8.1.2. We would like to understand, which genes are the ones that drive the vector field representation in the embeeding, i.e., which are most impactful on the projection.

8.1.3. We would like to understand, which gene are transiently expressed, i.e., dynamically activating in the differentiation process.

8.1.4. Finally, we want to know which genes are actual driver of the underlying biological processes.

8.1.5. Using only a small number of selected genes, show how the velocity projection differs from the projection using all genes. Can you quantify that difference?

8.1.6. There are different ways of computing ‘relevant’ genes in scvelo. Show, which of them best represents the entire vector field.

8.1.7. Which genes are supporting / contradicting the embedded trajectories? How does the projection differ, as you subset to these genes or exclude these genes?

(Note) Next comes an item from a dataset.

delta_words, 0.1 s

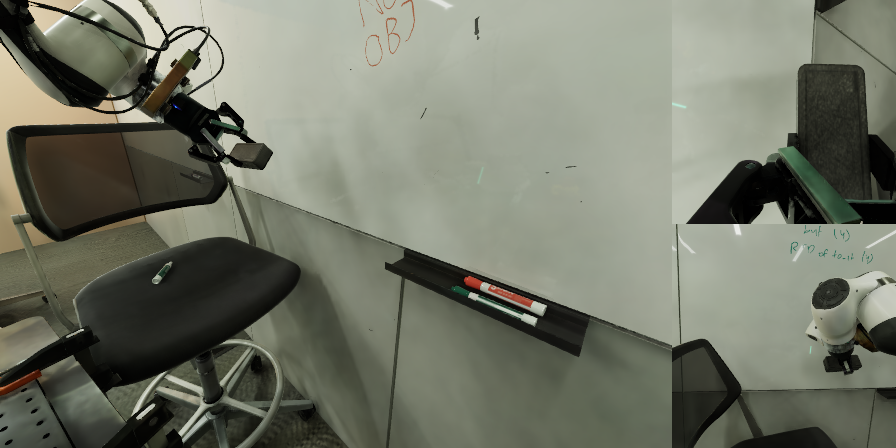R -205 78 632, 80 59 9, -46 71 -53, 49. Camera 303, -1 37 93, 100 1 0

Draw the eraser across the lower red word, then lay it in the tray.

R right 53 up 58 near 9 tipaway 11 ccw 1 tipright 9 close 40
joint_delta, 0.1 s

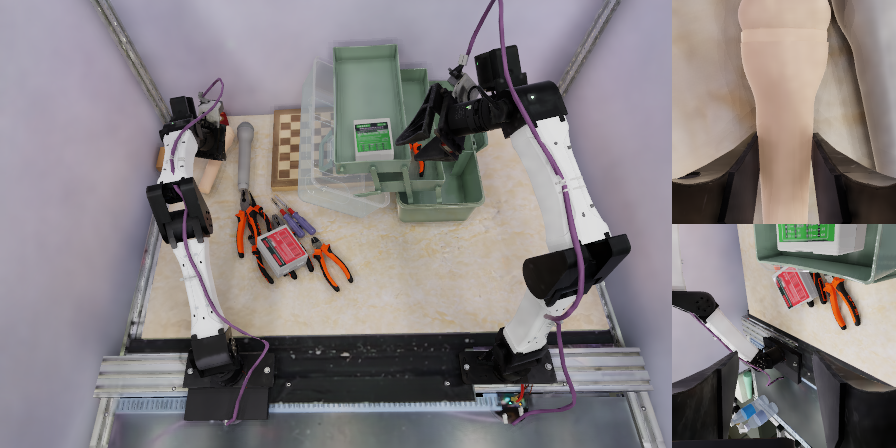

8.1.8. Find more ways of identifying important genes, e.g., using PCA on the velocity vector field.


Bonus Tasks - Topic 1:

9.1.1. Can you find other ways to projecting the data (e.g., parametric UMAP)?

9.1.2. Metrics: correlation with pseudo time / latent time, compactness of transitions, weighted correlation of trasition probabilities in embedding.

9.1.3. How ‘far’ are the transitions reaching, how gene-specific / cell-specific, how does that correlate with velocity?

9.1.4. Where does the displacement ‘land’ (by its closest sampled neighbors or parametric projection), and how does that vary with delta t.


Bonus Tasks - Topic 2:

9.1.1. How ‘far’ are the transitions reaching, how gene-specific / cell-specific, how does that correlate with velocity?

9.1.2. Can you predict the embedded arrows from high-dim velocities (e.g., using random forest or logistic regression) in order obtain weights as a means of interpreting gene's weights as their impact on the projection?

9.1.3. Can you think of ways to disentangle or decompose different processes that simultaneously occur (e.g., cell cycle vs. differentiation)?